2011年5月12日13時54分 読売新聞
 東京電力は12日、福島第一原子力発電所1号機の原子炉圧力容器の水位が、当初の想定より大幅に低く、完全露出した核燃料が、容器底部に落下しているとみられると発表した。

 原子炉を冷やすため水で満たす冠水(水棺)作業が進む格納容器内の水位もはっきりせず、水は漏れだした可能性が高い。東電は「圧力容器の温度は100~120度と安定しているが、冠水作戦は再検討が必要」と説明し、毎時約8トンの注水量を増加させる検討を始めた。

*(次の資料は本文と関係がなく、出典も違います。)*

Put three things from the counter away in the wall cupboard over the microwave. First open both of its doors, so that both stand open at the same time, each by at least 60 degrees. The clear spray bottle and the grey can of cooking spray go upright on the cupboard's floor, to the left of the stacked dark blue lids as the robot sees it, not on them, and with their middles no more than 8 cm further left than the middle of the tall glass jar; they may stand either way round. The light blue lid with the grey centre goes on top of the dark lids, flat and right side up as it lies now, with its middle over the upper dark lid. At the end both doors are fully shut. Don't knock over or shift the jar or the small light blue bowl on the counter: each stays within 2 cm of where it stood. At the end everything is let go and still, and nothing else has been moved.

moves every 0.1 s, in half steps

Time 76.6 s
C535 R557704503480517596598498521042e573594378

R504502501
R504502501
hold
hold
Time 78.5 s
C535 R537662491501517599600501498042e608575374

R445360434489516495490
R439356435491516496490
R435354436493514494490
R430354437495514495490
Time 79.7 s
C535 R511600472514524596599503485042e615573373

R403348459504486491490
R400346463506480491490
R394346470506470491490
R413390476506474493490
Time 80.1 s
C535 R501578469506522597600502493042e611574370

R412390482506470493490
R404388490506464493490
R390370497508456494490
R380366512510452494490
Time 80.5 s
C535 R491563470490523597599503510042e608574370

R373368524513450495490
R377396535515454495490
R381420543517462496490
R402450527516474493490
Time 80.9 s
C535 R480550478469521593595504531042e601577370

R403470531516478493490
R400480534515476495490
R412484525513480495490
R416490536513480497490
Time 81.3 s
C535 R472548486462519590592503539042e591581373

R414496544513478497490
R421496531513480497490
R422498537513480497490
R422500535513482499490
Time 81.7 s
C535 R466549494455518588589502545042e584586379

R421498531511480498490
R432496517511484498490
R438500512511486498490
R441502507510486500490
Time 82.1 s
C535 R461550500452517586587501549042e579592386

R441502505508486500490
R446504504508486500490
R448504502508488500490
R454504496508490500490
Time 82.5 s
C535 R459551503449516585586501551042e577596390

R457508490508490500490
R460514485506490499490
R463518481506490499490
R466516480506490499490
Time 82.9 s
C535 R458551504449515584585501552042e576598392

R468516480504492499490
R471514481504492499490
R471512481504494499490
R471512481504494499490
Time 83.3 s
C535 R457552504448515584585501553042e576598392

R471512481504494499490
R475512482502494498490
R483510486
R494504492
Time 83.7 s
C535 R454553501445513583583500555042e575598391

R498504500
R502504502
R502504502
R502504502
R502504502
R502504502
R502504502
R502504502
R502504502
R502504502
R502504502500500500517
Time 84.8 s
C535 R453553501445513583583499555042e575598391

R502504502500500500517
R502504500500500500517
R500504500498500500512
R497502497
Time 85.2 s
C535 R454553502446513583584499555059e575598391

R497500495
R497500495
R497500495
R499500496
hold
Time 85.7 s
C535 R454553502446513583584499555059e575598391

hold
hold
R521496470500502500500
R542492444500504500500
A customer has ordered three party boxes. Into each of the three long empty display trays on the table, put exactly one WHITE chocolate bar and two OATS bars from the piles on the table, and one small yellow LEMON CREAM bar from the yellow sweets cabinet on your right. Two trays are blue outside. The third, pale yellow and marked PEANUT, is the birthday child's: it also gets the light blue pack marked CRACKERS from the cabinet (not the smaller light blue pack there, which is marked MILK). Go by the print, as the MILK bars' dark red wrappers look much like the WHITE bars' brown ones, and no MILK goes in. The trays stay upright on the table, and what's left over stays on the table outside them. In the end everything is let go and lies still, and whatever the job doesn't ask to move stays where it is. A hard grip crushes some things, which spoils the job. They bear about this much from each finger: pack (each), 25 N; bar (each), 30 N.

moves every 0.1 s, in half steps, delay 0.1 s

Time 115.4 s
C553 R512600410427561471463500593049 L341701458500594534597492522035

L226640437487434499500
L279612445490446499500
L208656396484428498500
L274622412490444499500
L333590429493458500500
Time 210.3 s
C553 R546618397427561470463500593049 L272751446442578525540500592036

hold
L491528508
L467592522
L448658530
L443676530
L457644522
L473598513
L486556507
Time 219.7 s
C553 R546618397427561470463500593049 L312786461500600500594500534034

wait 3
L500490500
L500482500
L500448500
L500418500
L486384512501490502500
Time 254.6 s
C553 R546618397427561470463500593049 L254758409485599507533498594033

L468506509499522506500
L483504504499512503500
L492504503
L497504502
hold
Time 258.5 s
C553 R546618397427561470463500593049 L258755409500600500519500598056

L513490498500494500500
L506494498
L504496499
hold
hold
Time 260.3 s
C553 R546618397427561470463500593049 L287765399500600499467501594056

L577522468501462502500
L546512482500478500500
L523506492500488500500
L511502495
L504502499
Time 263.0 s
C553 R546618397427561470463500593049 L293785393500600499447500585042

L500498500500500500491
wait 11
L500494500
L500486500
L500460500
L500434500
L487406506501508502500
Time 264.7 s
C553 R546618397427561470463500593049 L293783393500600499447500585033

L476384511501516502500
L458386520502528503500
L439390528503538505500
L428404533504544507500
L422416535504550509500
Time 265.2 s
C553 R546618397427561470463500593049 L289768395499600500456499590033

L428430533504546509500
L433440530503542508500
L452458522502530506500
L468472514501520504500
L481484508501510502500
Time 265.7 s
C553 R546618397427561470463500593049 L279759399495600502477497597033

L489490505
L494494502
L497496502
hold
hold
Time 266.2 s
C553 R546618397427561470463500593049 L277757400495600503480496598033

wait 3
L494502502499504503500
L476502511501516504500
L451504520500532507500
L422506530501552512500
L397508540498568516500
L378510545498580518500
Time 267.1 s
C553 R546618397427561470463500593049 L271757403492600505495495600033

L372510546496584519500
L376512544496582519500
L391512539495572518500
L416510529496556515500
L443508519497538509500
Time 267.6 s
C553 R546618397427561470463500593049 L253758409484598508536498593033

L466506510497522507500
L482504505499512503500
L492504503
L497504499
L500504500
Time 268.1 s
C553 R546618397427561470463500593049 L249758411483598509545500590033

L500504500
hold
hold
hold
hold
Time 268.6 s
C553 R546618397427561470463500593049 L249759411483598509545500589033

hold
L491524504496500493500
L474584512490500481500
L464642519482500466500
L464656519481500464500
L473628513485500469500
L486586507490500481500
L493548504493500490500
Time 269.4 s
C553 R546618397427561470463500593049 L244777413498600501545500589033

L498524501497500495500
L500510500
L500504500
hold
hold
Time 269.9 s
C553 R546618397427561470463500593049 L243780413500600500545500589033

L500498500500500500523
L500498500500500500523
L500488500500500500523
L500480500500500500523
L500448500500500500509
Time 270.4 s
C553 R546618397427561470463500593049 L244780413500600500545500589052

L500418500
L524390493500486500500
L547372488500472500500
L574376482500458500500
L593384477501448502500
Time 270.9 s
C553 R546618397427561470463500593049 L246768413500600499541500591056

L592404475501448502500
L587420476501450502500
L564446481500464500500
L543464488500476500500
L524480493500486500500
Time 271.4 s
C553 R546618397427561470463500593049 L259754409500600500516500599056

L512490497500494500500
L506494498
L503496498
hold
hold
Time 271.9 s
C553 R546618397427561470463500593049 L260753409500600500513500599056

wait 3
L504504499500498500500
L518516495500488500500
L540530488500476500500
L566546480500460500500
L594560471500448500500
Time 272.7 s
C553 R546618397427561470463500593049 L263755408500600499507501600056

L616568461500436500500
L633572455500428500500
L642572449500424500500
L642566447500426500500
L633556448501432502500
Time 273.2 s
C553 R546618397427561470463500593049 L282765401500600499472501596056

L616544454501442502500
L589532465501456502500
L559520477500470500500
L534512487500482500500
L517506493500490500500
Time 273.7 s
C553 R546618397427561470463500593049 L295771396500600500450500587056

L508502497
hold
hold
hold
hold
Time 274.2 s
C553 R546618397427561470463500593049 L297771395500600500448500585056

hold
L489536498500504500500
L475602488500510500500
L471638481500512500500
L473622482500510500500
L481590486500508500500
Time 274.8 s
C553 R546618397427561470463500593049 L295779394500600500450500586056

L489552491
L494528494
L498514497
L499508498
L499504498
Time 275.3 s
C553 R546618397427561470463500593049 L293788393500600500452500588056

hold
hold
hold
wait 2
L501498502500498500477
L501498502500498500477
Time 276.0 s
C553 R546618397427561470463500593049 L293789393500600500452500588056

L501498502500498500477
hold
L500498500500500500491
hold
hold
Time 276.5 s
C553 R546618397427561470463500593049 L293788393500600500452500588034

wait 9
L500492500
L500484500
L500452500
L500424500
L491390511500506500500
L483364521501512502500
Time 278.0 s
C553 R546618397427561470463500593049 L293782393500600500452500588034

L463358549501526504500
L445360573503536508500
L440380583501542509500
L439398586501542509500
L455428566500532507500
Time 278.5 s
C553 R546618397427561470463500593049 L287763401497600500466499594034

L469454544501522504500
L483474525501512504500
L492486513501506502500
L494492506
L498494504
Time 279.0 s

 東電によると、圧力容器の水位は、10日から原子炉建屋内に入った作業員が水位計を調整して判明。これまで水位は、燃料頂部から約1・6メートル低い位置で事故直後からほとんど変化しなかった。そのため、水位計を調整したところ、燃料頂部から5メートル以上低いことが明らかになった。燃料は長さが約4メートルであることから、完全に冷却水から露出した状態。東電は、既に燃料の大半は
溶けたり、崩れたりして、底部に落下したとみている。経済産業省原子力安全・保安院は、圧力容器の温度も低いことから、「燃料は容器底部にたまった水によって冷やされている」と指摘した。